Difference between Nickel Cadmium (Nicad), Nickel-metal hydride (NiMH), and Lithium Ion (Li-Ion)?
Each of the top three battery chemistries has highly unique characteristics.
Lithium Ion (Li-Ion) Battery
It is well known that lithium ion battery cells have a very high energy density. Compared to other battery packs, they can store more energy per pound. Because of this, they are widely used in portable devices, automobiles, etc. They outperform nicad or NiMH in deep discharge situations because they lack the memory effect that nicad has. Since they don’t contaminate water systems, they are safer to dispose of environmentally than Nicad, and there are no advantages or disadvantages from the perspective of mining.
Another problem with lithium Ion is safety. In order to manage input and output voltage, all lithium ion batteries must be controlled by an integrated circuit. The cell could experience thermal runaway if the circuit is absent. You’ve probably all heard about laptop battery fires. Thermal runaway occurred in the situation. Water is another concern for safety. Li-ion will oxidized incredibly quickly in the presence of water (hint explode).
Li-ion batteries have a lifespan of around 700 to 950 cycles. As of November 2012, this will be the approximate range when you buy batteries for your consumer devices. This is constantly changing due to the testing of various lithium salts.
Nickel Metal Hydride Battery
Compared to Nicad batteries, NiMH batteries have a larger capacity, whereas Li-Ion batteries have a lower capacity. They weigh almost two times as much as Nicad batteries. Additionally, they don’t have a memory impact. They make a decent battery for medium temperatures. Typically work without any negative effects in temperatures ranging from -5 to 95 degrees Fahrenheit. They can store almost twice as much as NiCad batteries and have strong deep-discharge characteristics. At 500–800 life cycles, they typically have a shorter lifespan than nicad. When it comes to charge and discharge properties, they are extremely comparable to Nicad and are safer than Lithium Ion with Thermal Runaway.

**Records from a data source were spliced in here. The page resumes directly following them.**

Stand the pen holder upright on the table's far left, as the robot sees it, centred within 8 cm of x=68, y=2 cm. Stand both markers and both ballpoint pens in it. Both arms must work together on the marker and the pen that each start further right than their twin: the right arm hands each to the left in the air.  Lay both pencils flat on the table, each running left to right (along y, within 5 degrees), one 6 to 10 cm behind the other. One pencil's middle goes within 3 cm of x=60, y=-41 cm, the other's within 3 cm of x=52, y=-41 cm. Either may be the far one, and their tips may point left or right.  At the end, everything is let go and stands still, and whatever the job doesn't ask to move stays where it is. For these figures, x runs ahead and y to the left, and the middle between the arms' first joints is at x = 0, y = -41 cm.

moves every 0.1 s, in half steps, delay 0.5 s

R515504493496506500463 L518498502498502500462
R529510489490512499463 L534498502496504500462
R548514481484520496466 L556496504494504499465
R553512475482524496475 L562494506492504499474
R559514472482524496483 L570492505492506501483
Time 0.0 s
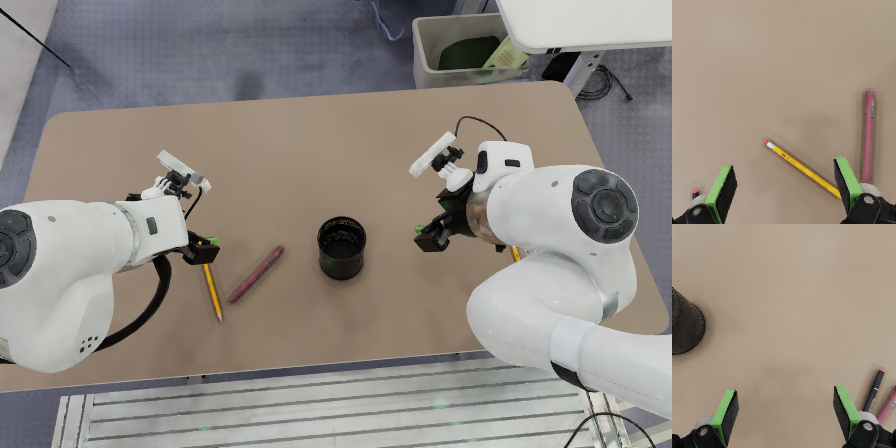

There is a greater propensity for weak-cell syndrome in NiMH batteries. That is, when a battery pack is fully charged and then used, it immediately discharges. It will indicate that it fully charged when you test it. This is because either all or some of the cells are unable to maintain power. More than any other battery type, NiMH batteries have this propensity. NiMH batteries are less susceptible to thermal runaway than Lithium Ion, but not as well as Nicad. They are more environmentally friendly than nicad and have similar safety properties.
Nickel Cadmium Battery
Nicad batteries are quite durable. They are useful for working in harsh conditions, such as heat or cold. Additionally, with 700–1000 life cycles, they have a longer lifespan than NiMH or Li-ion batteries. For high power deep discharge applications, they are particularly durable. The “memory effect” is a charging issue that they have, which is a drawback. In other words, if they not fully charged after each usage, they could only recharge to the previous greatest charge. The battery’s lifespan may be shorten as a result.
Extreme temperature resistance, deep discharge capacities, and other features of a Nicad battery are advantages.
Cell availability for nicad. Since Panasonic acquired Sanyo, there are fewer high-quality cells available. Numerous sizes of Nicad batteries were no longer produced by Panasonic. As a result, only Chinese manufacturers are now selling the discontinued sizes. This battery is subpar.